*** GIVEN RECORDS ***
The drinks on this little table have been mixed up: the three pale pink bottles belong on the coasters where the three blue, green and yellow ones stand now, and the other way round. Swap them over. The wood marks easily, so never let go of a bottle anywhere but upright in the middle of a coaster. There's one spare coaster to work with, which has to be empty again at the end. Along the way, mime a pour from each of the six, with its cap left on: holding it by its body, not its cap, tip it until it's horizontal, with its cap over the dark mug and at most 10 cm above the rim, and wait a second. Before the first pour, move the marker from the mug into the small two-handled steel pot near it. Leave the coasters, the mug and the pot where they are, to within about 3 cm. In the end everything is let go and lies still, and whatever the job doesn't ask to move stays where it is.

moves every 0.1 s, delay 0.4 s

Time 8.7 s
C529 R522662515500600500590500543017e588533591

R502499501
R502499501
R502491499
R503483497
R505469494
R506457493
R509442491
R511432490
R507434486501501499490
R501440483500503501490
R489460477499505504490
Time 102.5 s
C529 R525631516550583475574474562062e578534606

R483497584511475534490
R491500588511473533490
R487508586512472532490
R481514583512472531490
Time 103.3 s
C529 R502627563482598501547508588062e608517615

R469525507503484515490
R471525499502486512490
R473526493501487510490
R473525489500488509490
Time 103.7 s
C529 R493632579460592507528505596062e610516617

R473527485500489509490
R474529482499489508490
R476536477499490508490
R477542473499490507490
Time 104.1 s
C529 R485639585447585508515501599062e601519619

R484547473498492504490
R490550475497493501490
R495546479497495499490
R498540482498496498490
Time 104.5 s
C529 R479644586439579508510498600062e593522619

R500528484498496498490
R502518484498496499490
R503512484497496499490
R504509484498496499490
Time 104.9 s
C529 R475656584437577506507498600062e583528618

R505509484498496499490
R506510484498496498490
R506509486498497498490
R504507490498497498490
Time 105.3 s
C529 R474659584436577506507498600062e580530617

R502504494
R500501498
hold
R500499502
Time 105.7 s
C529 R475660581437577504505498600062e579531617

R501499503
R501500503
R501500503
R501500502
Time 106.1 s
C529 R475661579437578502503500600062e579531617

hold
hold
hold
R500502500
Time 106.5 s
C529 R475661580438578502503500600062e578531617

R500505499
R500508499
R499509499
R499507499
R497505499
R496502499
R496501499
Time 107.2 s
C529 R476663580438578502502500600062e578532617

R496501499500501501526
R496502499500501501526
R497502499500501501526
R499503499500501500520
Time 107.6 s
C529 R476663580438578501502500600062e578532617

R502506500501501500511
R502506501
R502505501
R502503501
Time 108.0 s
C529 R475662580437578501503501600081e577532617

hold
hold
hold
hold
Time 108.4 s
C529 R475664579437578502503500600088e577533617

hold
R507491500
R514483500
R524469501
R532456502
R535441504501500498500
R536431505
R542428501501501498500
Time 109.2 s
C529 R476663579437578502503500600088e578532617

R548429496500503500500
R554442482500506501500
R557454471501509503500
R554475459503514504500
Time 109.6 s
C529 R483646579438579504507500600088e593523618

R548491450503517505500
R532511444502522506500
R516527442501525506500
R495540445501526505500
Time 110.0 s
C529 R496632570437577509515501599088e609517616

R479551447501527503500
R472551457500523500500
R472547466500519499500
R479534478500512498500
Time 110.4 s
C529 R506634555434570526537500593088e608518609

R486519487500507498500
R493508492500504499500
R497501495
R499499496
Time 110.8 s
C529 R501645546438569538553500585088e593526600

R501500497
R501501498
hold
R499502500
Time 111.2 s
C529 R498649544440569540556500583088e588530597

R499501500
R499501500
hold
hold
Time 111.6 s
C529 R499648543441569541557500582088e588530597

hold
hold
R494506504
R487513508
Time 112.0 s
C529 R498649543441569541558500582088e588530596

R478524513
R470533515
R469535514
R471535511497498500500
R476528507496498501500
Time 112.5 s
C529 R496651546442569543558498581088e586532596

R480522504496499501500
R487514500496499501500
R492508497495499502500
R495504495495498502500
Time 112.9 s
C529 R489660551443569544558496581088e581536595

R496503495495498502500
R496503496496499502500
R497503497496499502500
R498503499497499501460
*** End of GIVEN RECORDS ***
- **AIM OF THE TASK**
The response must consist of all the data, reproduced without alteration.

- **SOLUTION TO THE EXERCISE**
The drinks on this little table have been mixed up: the three pale pink bottles belong on the coasters where the three blue, green and yellow ones stand now, and the other way round. Swap them over. The wood marks easily, so never let go of a bottle anywhere but upright in the middle of a coaster. There's one spare coaster to work with, which has to be empty again at the end. Along the way, mime a pour from each of the six, with its cap left on: holding it by its body, not its cap, tip it until it's horizontal, with its cap over the dark mug and at most 10 cm above the rim, and wait a second. Before the first pour, move the marker from the mug into the small two-handled steel pot near it. Leave the coasters, the mug and the pot where they are, to within about 3 cm. In the end everything is let go and lies still, and whatever the job doesn't ask to move stays where it is.

moves every 0.1 s, delay 0.4 s

Time 8.7 s
C529 R522662515500600500590500543017e588533591

R502499501
R502499501
R502491499
R503483497
R505469494
R506457493
R509442491
R511432490
R507434486501501499490
R501440483500503501490
R489460477499505504490
Time 102.5 s
C529 R525631516550583475574474562062e578534606

R483497584511475534490
R491500588511473533490
R487508586512472532490
R481514583512472531490
Time 103.3 s
C529 R502627563482598501547508588062e608517615

R469525507503484515490
R471525499502486512490
R473526493501487510490
R473525489500488509490
Time 103.7 s
C529 R493632579460592507528505596062e610516617

R473527485500489509490
R474529482499489508490
R476536477499490508490
R477542473499490507490
Time 104.1 s
C529 R485639585447585508515501599062e601519619

R484547473498492504490
R490550475497493501490
R495546479497495499490
R498540482498496498490
Time 104.5 s
C529 R479644586439579508510498600062e593522619

R500528484498496498490
R502518484498496499490
R503512484497496499490
R504509484498496499490
Time 104.9 s
C529 R475656584437577506507498600062e583528618

R505509484498496499490
R506510484498496498490
R506509486498497498490
R504507490498497498490
Time 105.3 s
C529 R474659584436577506507498600062e580530617

R502504494
R500501498
hold
R500499502
Time 105.7 s
C529 R475660581437577504505498600062e579531617

R501499503
R501500503
R501500503
R501500502
Time 106.1 s
C529 R475661579437578502503500600062e579531617

hold
hold
hold
R500502500
Time 106.5 s
C529 R475661580438578502503500600062e578531617

R500505499
R500508499
R499509499
R499507499
R497505499
R496502499
R496501499
Time 107.2 s
C529 R476663580438578502502500600062e578532617

R496501499500501501526
R496502499500501501526
R497502499500501501526
R499503499500501500520
Time 107.6 s
C529 R476663580438578501502500600062e578532617

R502506500501501500511
R502506501
R502505501
R502503501
Time 108.0 s
C529 R475662580437578501503501600081e577532617

hold
hold
hold
hold
Time 108.4 s
C529 R475664579437578502503500600088e577533617

hold
R507491500
R514483500
R524469501
R532456502
R535441504501500498500
R536431505
R542428501501501498500
Time 109.2 s
C529 R476663579437578502503500600088e578532617

R548429496500503500500
R554442482500506501500
R557454471501509503500
R554475459503514504500
Time 109.6 s
C529 R483646579438579504507500600088e593523618

R548491450503517505500
R532511444502522506500
R516527442501525506500
R495540445501526505500
Time 110.0 s
C529 R496632570437577509515501599088e609517616

R479551447501527503500
R472551457500523500500
R472547466500519499500
R479534478500512498500
Time 110.4 s
C529 R506634555434570526537500593088e608518609

R486519487500507498500
R493508492500504499500
R497501495
R499499496
Time 110.8 s
C529 R501645546438569538553500585088e593526600

R501500497
R501501498
hold
R499502500
Time 111.2 s
C529 R498649544440569540556500583088e588530597

R499501500
R499501500
hold
hold
Time 111.6 s
C529 R499648543441569541557500582088e588530597

hold
hold
R494506504
R487513508
Time 112.0 s
C529 R498649543441569541558500582088e588530596

R478524513
R470533515
R469535514
R471535511497498500500
R476528507496498501500
Time 112.5 s
C529 R496651546442569543558498581088e586532596

R480522504496499501500
R487514500496499501500
R492508497495499502500
R495504495495498502500
Time 112.9 s
C529 R489660551443569544558496581088e581536595

R496503495495498502500
R496503496496499502500
R497503497496499502500
R498503499497499501460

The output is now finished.